Rockford couple hope to knock socks off celebrity judges on ‘Shark Tank’

Tracie and Glen Burress will pitch their sockTABs product on the hit ABC show Friday

ROCKFORD — A Rockford couple will swim with celebrity tycoons on the ABC hit show “Shark Tank” on Friday while making a sales pitch that could take their business to the next level.

Tracie and Glen Burress have turned their solution to a vexing laundry problem into an entrepreneurial adventure. In June 2014, the husband-and-wife team won the $5,000 prize for the Stateline FastPitch Competition for local entrepreneurs with sockTABs, a product that’s similar in size to a cuff link and keeps socks together from the hamper to the washer to the dryer so that each one of your socks never loses its “sole” mate.

They flew to Los Angeles in June and taped an episode of “Shark Tank” in hopes of obtaining the financing needed to take sockTABs to the big time. The show has aspiring entrepreneurs pitch their ideas to a panel of accomplished businesspeople in hopes of winning an investment.

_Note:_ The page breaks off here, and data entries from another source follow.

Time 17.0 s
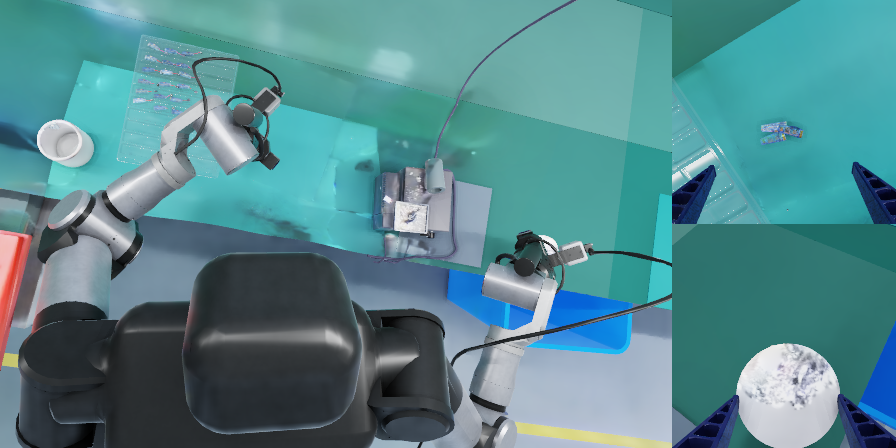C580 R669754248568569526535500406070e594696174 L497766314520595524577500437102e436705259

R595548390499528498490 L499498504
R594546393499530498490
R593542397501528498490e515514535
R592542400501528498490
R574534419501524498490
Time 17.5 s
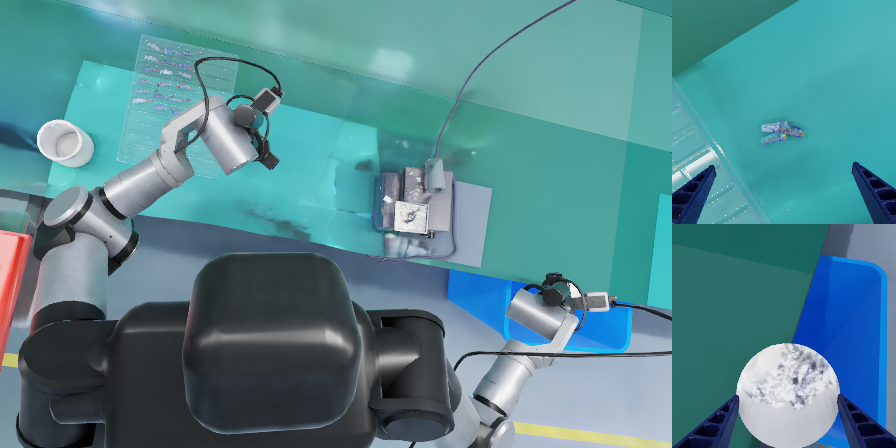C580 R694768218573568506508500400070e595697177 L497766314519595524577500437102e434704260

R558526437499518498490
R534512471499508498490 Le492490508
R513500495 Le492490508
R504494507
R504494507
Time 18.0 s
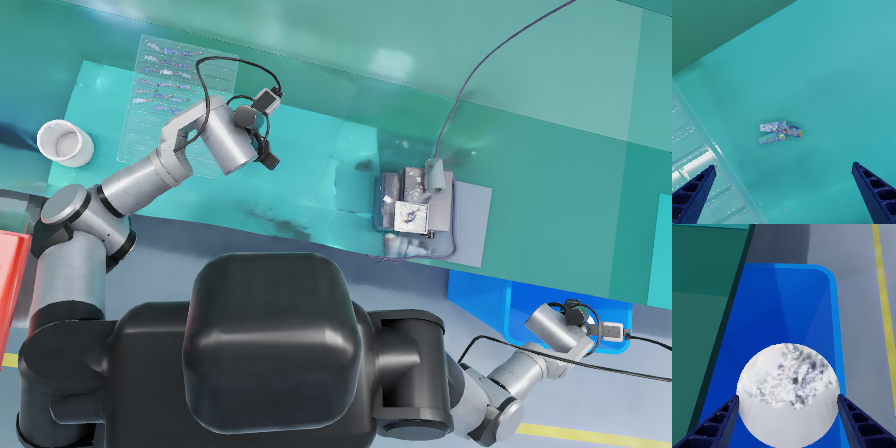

“We’re not allowed to talk about what happens on the episode until after it airs,” Tracie Burress said. “All I can say is that the show is called ‘Shark Tank’ for a reason.”

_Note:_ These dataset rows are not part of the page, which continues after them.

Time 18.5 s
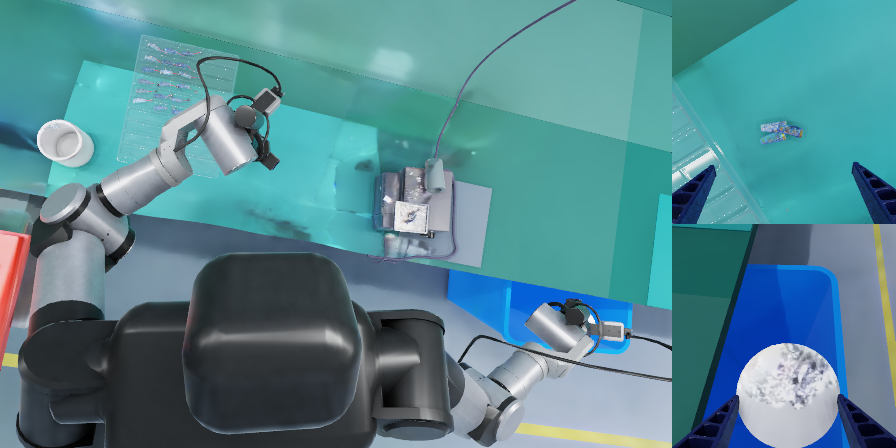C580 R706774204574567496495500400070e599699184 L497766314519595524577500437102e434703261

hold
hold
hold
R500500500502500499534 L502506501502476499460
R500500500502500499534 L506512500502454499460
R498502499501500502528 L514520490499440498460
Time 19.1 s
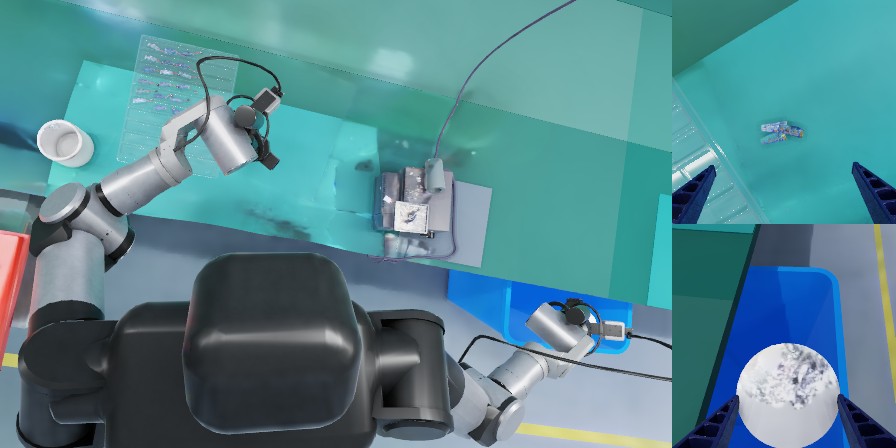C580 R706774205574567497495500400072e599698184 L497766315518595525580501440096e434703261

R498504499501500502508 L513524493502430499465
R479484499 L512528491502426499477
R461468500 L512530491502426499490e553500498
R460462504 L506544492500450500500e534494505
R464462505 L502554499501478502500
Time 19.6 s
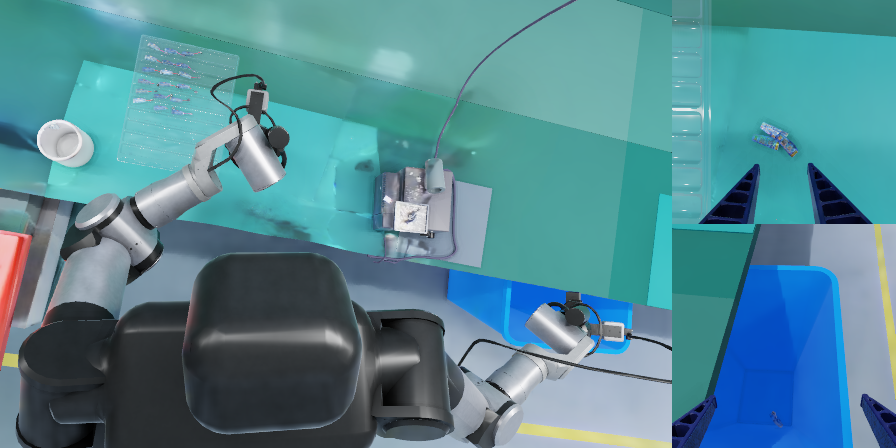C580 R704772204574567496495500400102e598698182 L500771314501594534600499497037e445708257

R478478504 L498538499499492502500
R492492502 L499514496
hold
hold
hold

The Burresses have engaged a California company to manufacture their product, which already has a foot in the door at several local retailers. SockTABs are available in a variety of colors and sold in packs of 24 tabs for $9.99 at socktabs.com and at Crimson Ridge, 735 N. Perryville Road;Porch, 3065 N. Perryville Road; b jones Boutique, 1655 N. Alpine Road; and Tom Harmer Sporting Goods, 6550 E. Riverside Blvd.

Socks play more than a minor role in the city’s history. In 1873, Rockford businessman John Nelson revolutionized the way socks were made when he invented and patented a parallel row knitting machine capable of making a seamless sock. Years later, the beloved sock monkey doll was made from the company’s popular red-heeled socks.

The Burresses developed sockTABs with the help of Northern Illinois University’s EIGERlab, the Rockford-based business incubator at the NIU-Rockford Education Center, 8500 E. State St., where individuals involved in startups and existing businesses develop products and commercialize ideas and have access to design engineering and rapid prototyping services.

Anywhere from 100 to 200 people engage the EIGERlab every year to develop a business plan for their product, manufacture a prototype, finesse a marketing plan or seek advice on how to commercialize their entrepreneurial idea, said marketing coordinator Sherry Pritz.

“People come to EIGERlab from all over the Rockford area and from Wisconsin and Chicago to get help with their business ideas,” Pritz said. “We’re very excited for Tracie and Glen, no matter what happens on the show. Because just the exposure to millions of people who watch Shark Tank — how do you beat that?” Click here for the complete article and photos.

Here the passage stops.